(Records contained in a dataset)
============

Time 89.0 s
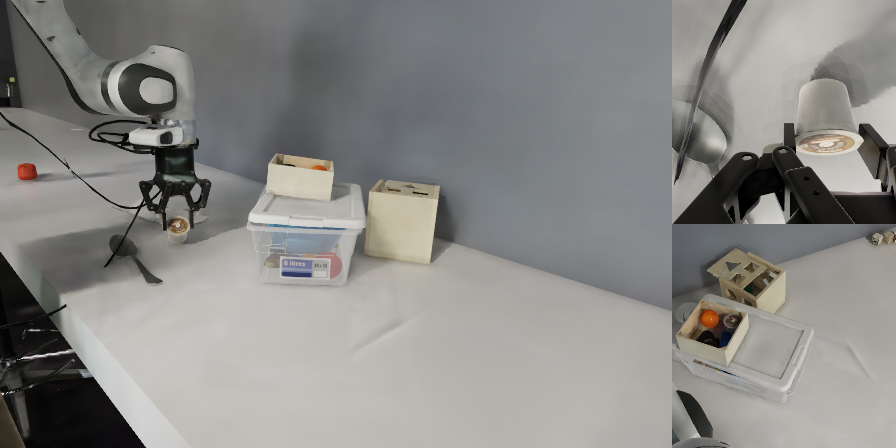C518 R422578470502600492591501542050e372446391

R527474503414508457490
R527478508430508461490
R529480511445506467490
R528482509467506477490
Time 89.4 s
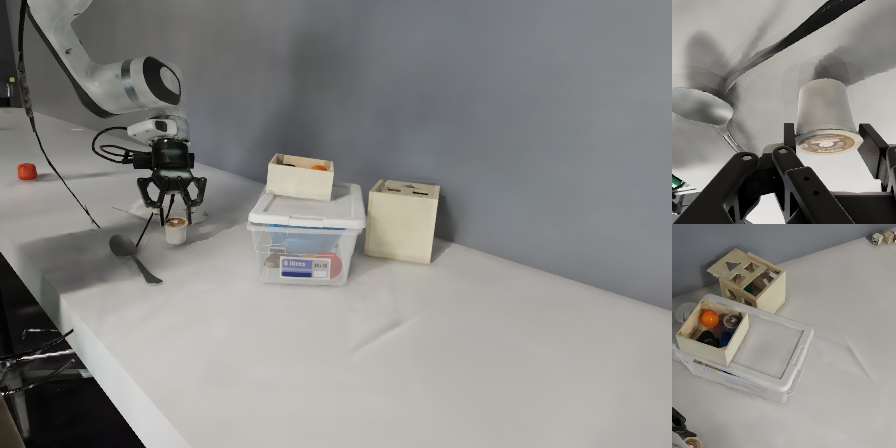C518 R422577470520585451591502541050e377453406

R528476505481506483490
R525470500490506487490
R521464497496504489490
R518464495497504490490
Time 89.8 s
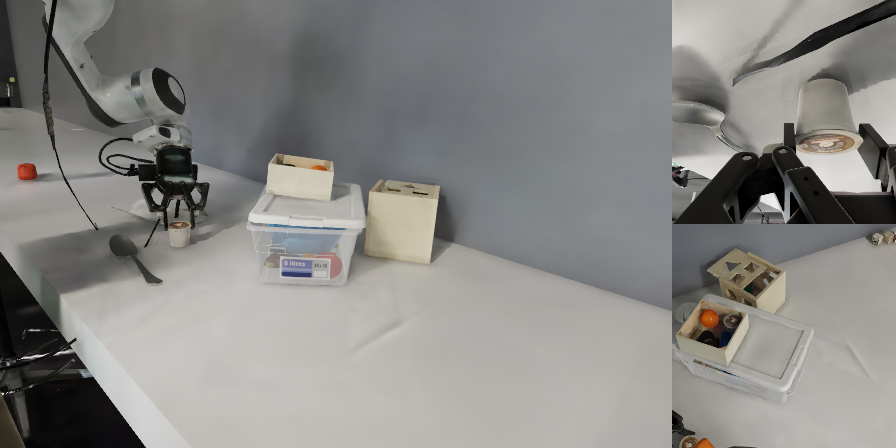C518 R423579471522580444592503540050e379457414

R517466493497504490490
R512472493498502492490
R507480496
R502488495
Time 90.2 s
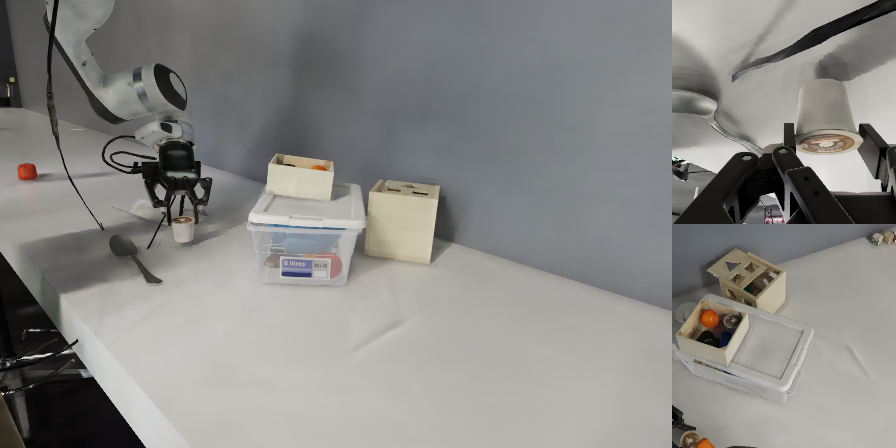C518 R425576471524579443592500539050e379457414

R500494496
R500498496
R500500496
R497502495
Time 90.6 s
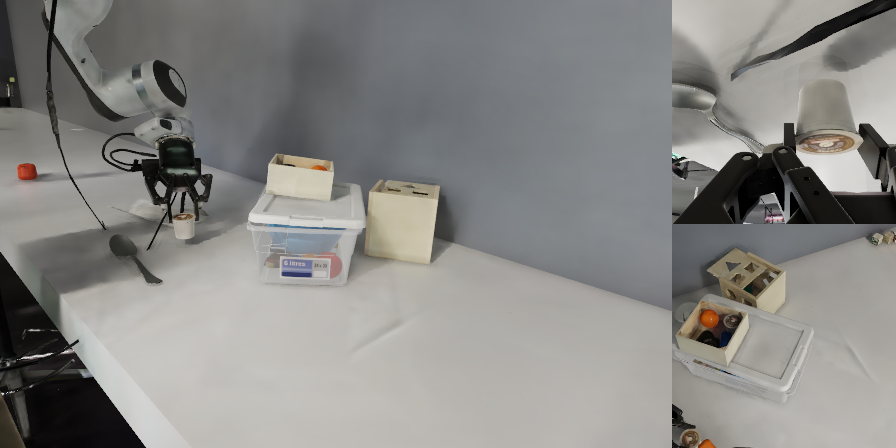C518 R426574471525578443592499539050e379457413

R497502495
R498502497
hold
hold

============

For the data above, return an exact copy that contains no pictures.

Time 89.0 s
C518 R422578470502600492591501542050e372446391

R527474503414508457490
R527478508430508461490
R529480511445506467490
R528482509467506477490
Time 89.4 s
C518 R422577470520585451591502541050e377453406

R528476505481506483490
R525470500490506487490
R521464497496504489490
R518464495497504490490
Time 89.8 s
C518 R423579471522580444592503540050e379457414

R517466493497504490490
R512472493498502492490
R507480496
R502488495
Time 90.2 s
C518 R425576471524579443592500539050e379457414

R500494496
R500498496
R500500496
R497502495
Time 90.6 s
C518 R426574471525578443592499539050e379457413

R497502495
R498502497
hold
hold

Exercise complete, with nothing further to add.